Fr. Moses with Brig. Gen. Maria Gervais, US Army Chemical, Biological, Raiological and Nuclear School Commandant, at MLK celebration.

FT. LEONARD WOOD, MO [MW Diocese Communications] -- Archpriest Moses Berry, Rector of the Theotokos "Unexpected Joy" Mission, Ash Grove, MO, delivered the keynote address at the Dr.
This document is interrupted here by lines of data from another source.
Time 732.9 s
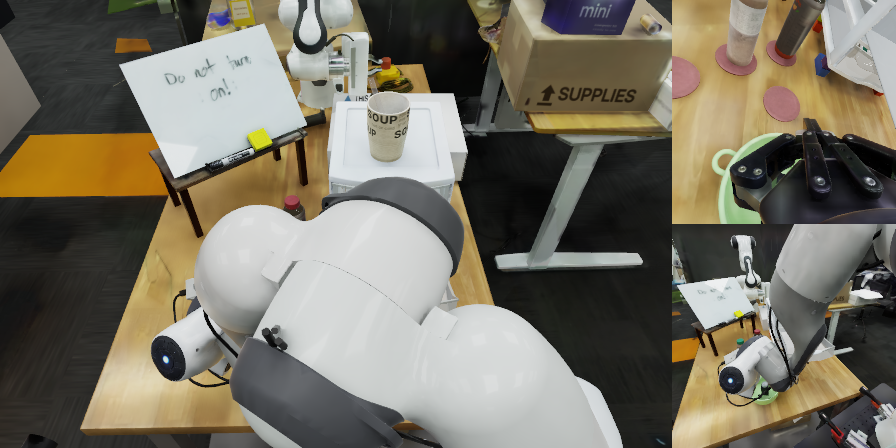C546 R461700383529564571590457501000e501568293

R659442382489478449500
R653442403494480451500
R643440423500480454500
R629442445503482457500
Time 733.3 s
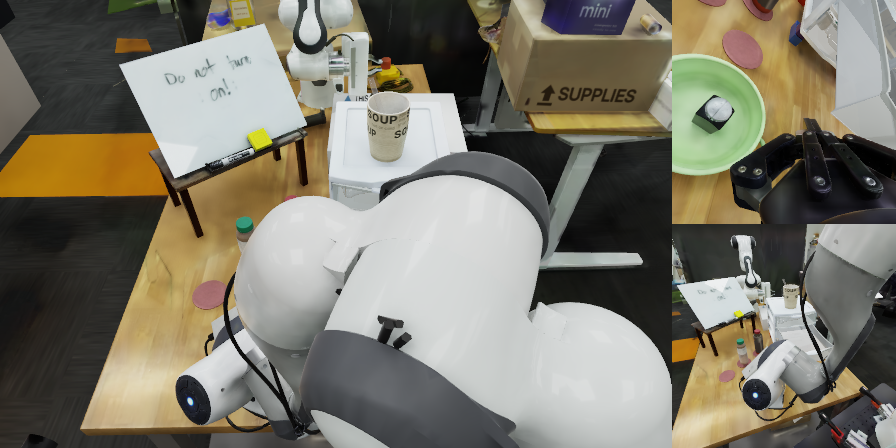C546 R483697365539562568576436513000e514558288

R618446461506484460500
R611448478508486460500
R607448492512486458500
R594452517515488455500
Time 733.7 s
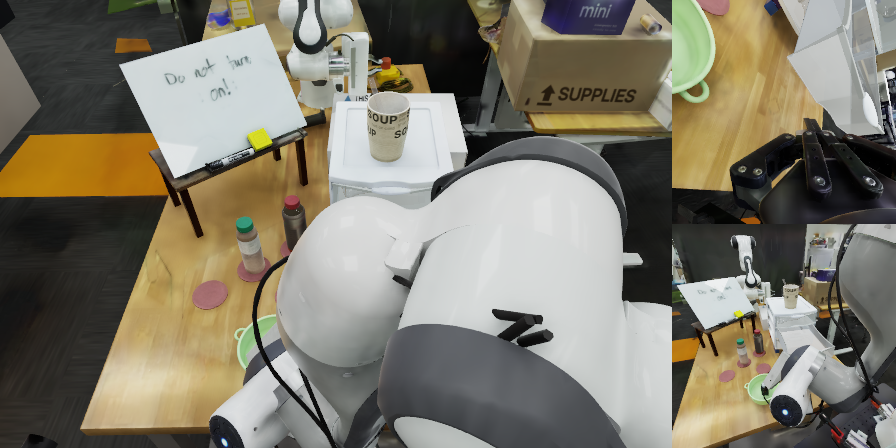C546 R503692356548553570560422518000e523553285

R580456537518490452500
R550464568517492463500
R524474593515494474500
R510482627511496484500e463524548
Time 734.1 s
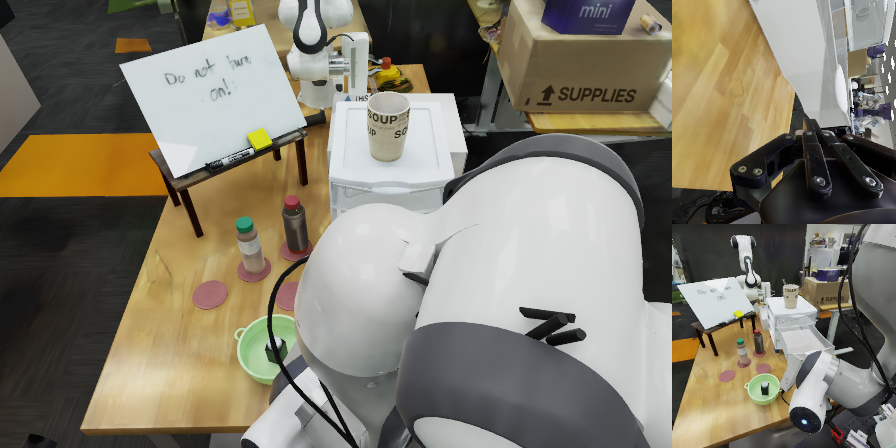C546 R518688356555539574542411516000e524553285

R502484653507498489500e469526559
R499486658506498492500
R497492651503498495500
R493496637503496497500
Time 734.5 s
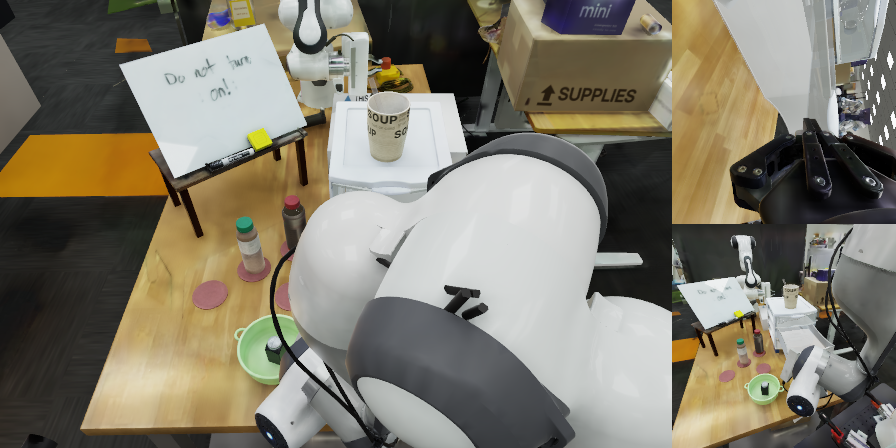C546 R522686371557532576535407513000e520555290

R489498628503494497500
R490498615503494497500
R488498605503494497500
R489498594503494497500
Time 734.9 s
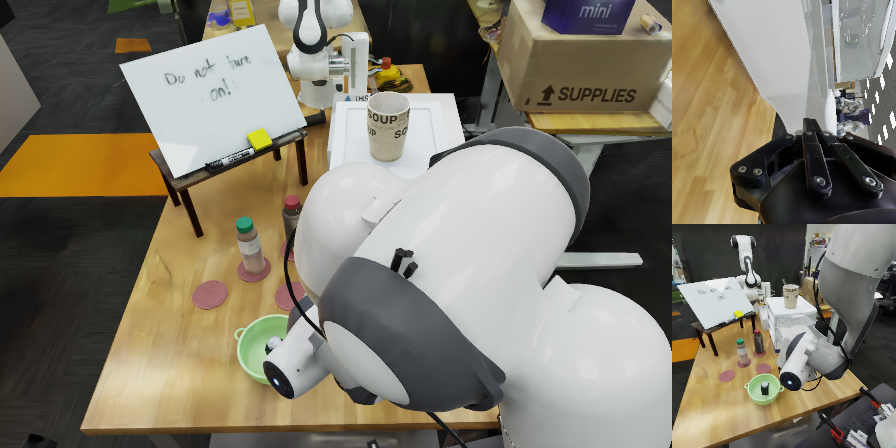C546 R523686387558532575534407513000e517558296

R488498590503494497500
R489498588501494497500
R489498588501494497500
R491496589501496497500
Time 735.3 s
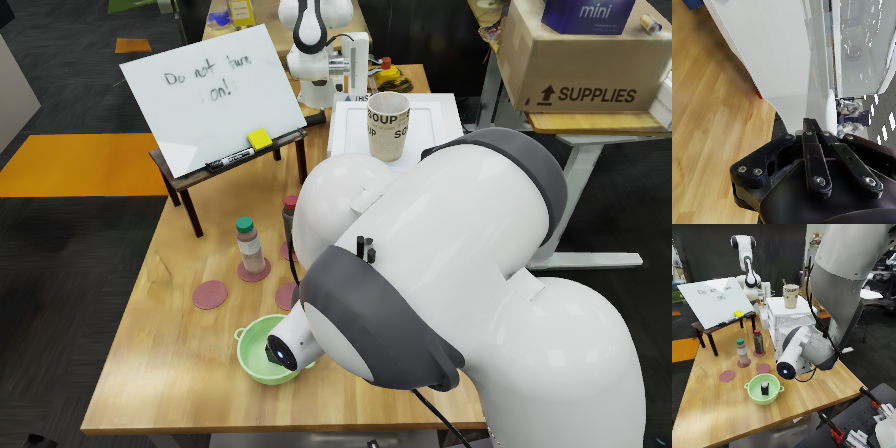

Martin Luther King, Jr. observance and luncheon at the Pershing Community Center at Fort Leonard Wood, MO in mid-January 2016.
 
In addition to his pastoral duties, Father Moses is the Curator of the Ozarks Afro-American Heritage Museum.  His family is well known in southwest Missouri as being an African-American family living on the same property for more than 125 years, and he has worked hard over the years to share that legacy and preserve African-American history in the Ozarks.
 
“I live in a house that my great grandfather and great grandmother built in 1871,” said Father Moses.  “I was raised in a place where there was community.”
 
Father Moses went on to relate the story of Fanny Murray, a freed slave living in his hometown after the Civil War.  His grandfather built a house for her on the site of his present church.
 
“She didn’t have anywhere to live.  She had to rely on the kindness of strangers,” he said.
 
To illustrate the celebration's theme -- "A Day On, Not a Day Off!" -- Father Moses talked about Murray’s daughter, Olivia, who died in 1991.  He recalled the many times he would see her walking around town, always carrying a basket filled with eggs and produce from her farm which she would share with families down on their luck.  His mother told him that “she saved many lives around here, including ours.
 
“If we want to know how we can not take a day off, but have a day on, it is to minister to one another,” Father Moses emphasized, explaining that in this instance "to minister" is synonymous with doing kindness for those in need and being willing to go a little bit further than is necessary.  He went on to speak about the value of remembering the past while explaining several artifacts pertaining to African-American history, and concluded his presentation by calling upon his audience to remember that Dr. King wanted “fairness for everyone.”
 
“How do we demonstrate that fairness?  By loving those who, spitefully use and say all manor of evil against us.  That is how we honor Martin Luther King,” Father Moses said.
 
Following Father Moses' address, Col. Daryl Hood, 3rd Chemical Brigade commander, honored him with a commemorative plaque.